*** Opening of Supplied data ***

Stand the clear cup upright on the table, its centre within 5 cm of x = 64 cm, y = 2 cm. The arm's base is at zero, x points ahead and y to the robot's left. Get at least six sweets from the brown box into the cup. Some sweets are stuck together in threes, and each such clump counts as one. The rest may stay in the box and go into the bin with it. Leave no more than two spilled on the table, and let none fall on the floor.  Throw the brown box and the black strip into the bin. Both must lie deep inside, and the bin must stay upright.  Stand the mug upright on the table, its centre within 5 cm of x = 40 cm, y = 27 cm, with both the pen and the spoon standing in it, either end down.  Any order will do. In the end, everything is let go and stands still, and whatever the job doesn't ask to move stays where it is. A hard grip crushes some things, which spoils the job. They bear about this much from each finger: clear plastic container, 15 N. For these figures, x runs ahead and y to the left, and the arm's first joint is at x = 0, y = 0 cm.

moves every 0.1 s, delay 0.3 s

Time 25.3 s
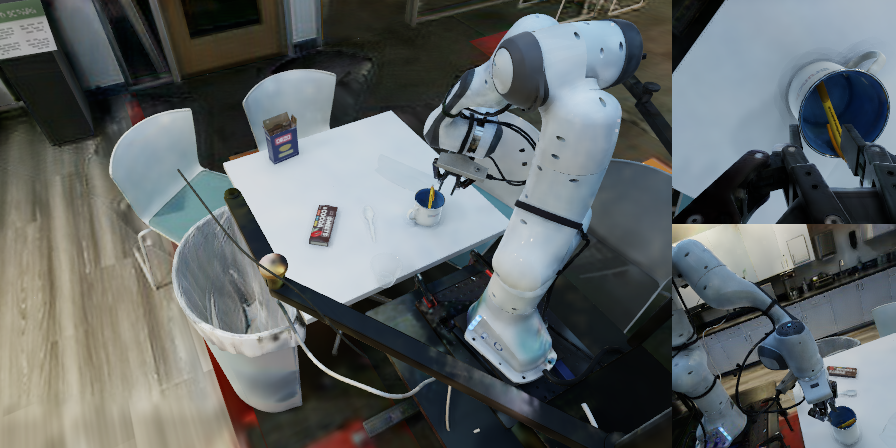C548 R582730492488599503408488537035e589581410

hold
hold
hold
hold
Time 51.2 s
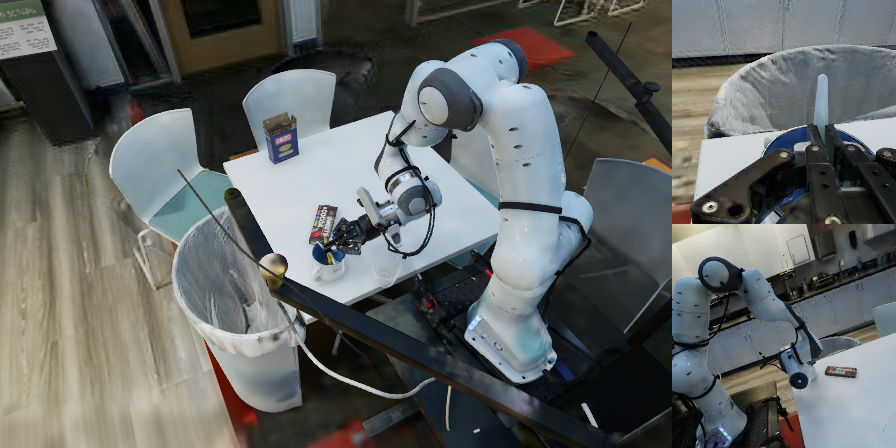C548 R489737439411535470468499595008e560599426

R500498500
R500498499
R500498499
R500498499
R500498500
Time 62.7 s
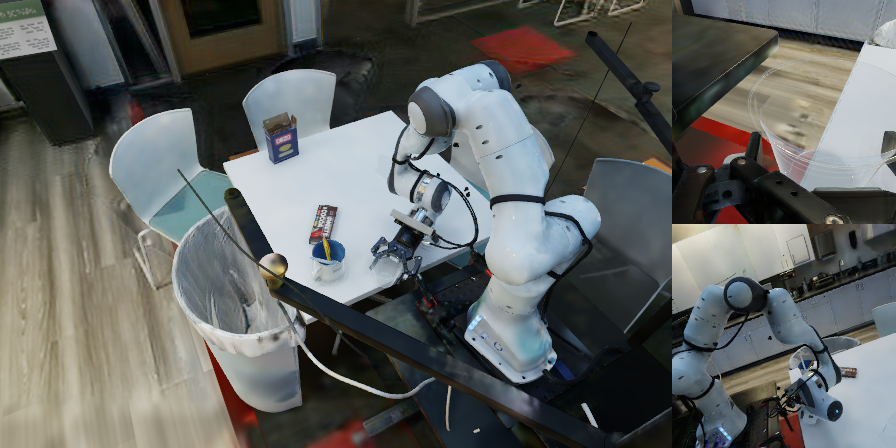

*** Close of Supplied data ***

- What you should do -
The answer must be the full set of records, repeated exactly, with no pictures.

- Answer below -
Stand the clear cup upright on the table, its centre within 5 cm of x = 64 cm, y = 2 cm. The arm's base is at zero, x points ahead and y to the robot's left. Get at least six sweets from the brown box into the cup. Some sweets are stuck together in threes, and each such clump counts as one. The rest may stay in the box and go into the bin with it. Leave no more than two spilled on the table, and let none fall on the floor.  Throw the brown box and the black strip into the bin. Both must lie deep inside, and the bin must stay upright.  Stand the mug upright on the table, its centre within 5 cm of x = 40 cm, y = 27 cm, with both the pen and the spoon standing in it, either end down.  Any order will do. In the end, everything is let go and stands still, and whatever the job doesn't ask to move stays where it is. A hard grip crushes some things, which spoils the job. They bear about this much from each finger: clear plastic container, 15 N. For these figures, x runs ahead and y to the left, and the arm's first joint is at x = 0, y = 0 cm.

moves every 0.1 s, delay 0.3 s

Time 25.3 s
C548 R582730492488599503408488537035e589581410

hold
hold
hold
hold
Time 51.2 s
C548 R489737439411535470468499595008e560599426

R500498500
R500498499
R500498499
R500498499
R500498500
Time 62.7 s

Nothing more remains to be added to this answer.